The challenge is that "exactly once" must span three systems: reading from Kafka (consumer), processing (application), and writing results (to Kafka or another system). Each transition is a potential failure point. Kafka's EOS closes all three gaps when both the source and sink are Kafka topics.

The Two Components of Kafka EOS

Kafka's exactly-once guarantee requires two pieces working together: the idempotent producer (which prevents broker-side duplicates) and transactions (which make read-process-write atomic across partitions).

Idempotent Producer Review

The idempotent producer assigns each producer instance a Producer ID (PID) and tags each message with a monotonically increasing sequence number per partition. The broker uses these to deduplicate retries. If the producer retries a message that the broker already stored, the broker silently discards the duplicate and resends the ACK for the original.

The idempotent producer alone guarantees exactly-once to a single partition — but only for writes within a single producer session. It doesn't coordinate across multiple partitions or link the write to the prior read's offset commit.

Kafka Transactions

Transactions extend exactly-once to span multiple partitions and link the output writes to the input offset commit. A transaction groups a set of writes (to any number of topics/partitions) and an offset commit into a single atomic unit. Either everything commits or everything aborts — partial states are never visible to consumers.

TRANSACTION COMPONENTS:

1. Transactional Producer: sends writes + commits inside a transaction
2. Transaction Coordinator: a broker that manages the 2-phase commit protocol
3. Transaction Log: internal Kafka topic (__transaction_state) that records transaction state
4. Read-Committed Consumer: reads only committed transaction data

TRANSACTION FLOW:

[Consumer] reads from input-topic at offset 50
[Producer] beginTransaction()
[Producer] sends result to output-topic partition 0
[Producer] sends result to output-topic partition 1
[Producer] sendOffsetsToTransaction(committed_offset=51, group="my-group")
[Producer] commitTransaction()
              ↕ (2-phase commit via Transaction Coordinator)
All writes and offset become visible simultaneously.

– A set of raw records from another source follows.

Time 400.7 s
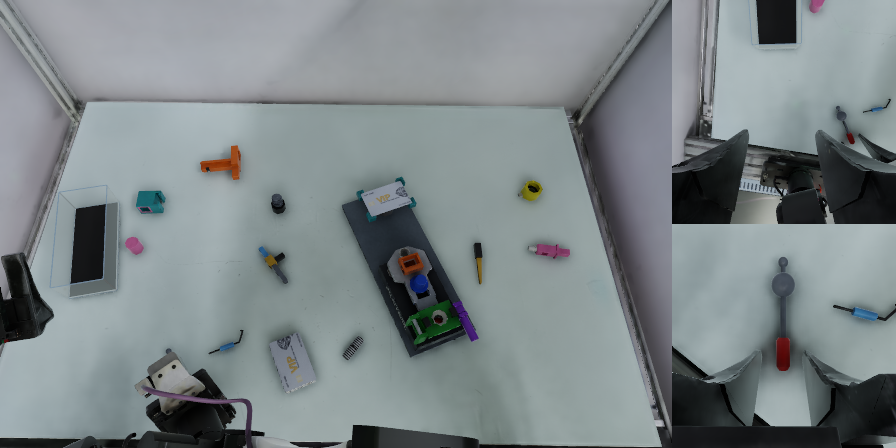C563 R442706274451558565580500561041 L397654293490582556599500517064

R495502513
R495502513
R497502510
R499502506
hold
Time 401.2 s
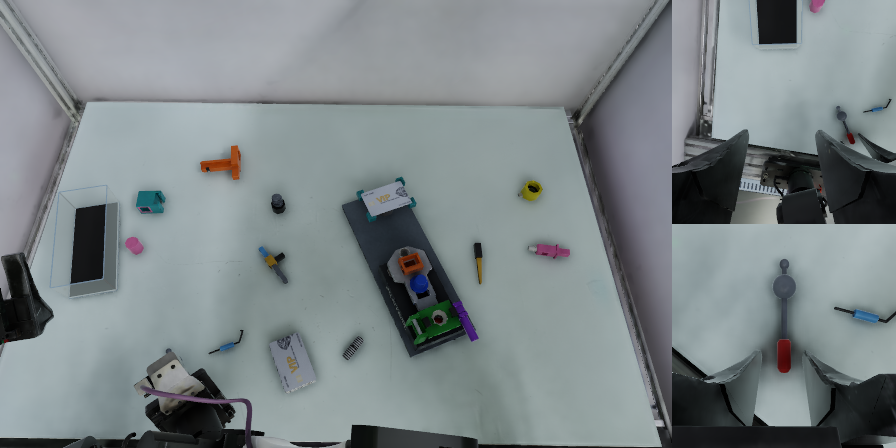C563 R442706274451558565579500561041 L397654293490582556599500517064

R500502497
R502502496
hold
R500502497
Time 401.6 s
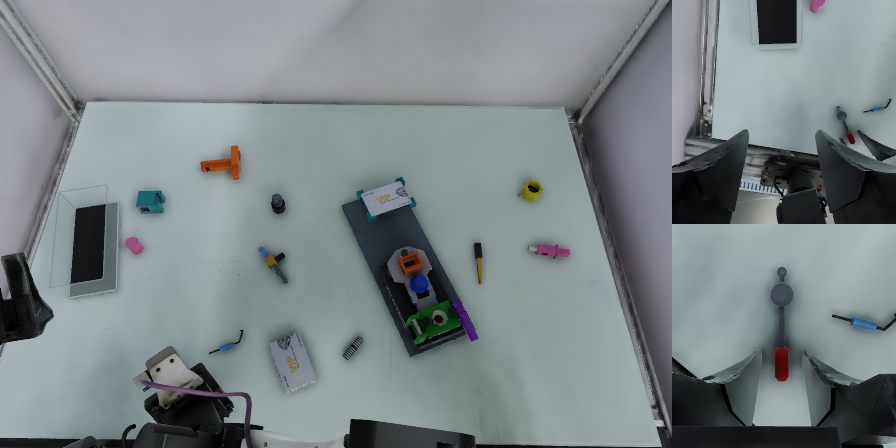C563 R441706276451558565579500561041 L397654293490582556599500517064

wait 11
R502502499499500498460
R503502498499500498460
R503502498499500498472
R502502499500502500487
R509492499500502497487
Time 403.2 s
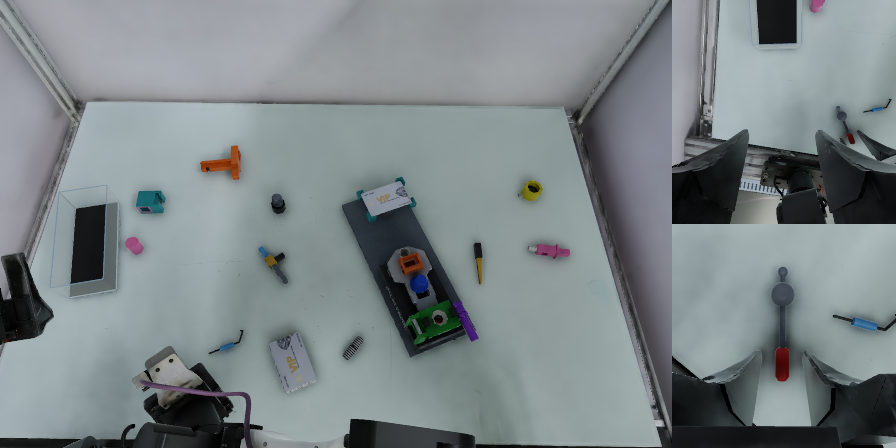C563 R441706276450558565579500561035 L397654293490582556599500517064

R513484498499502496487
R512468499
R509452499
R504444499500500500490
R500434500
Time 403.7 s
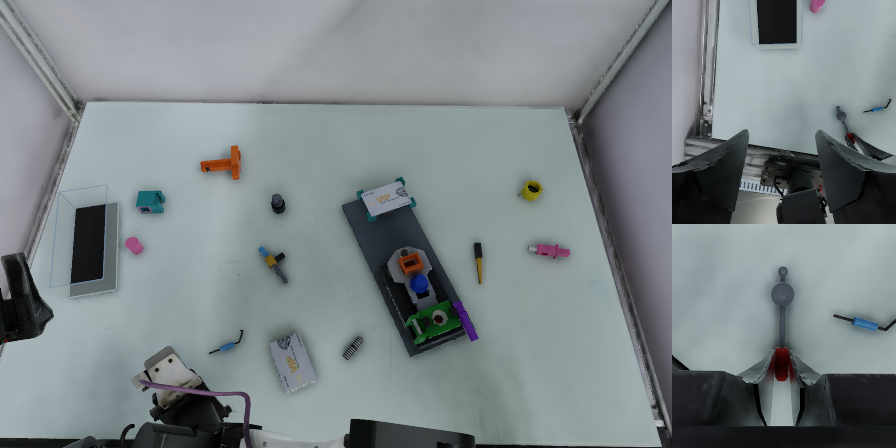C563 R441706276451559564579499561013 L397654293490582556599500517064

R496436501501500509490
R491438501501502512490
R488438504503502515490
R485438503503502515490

If crash before commitTransaction():
  Transaction Coordinator marks transaction as ABORTED.
  Writes to output-topic are invisible to read_committed consumers.
  offset for my-group stays at 50 (not 51).
  Consumer re-reads from offset 50 on restart → idempotent re-processing.

Setting Up Exactly-Once in Kafka Streams

The easiest way to use Kafka EOS is through Kafka Streams, which handles the transaction lifecycle automatically. You simply set the processing guarantee to exactly-once.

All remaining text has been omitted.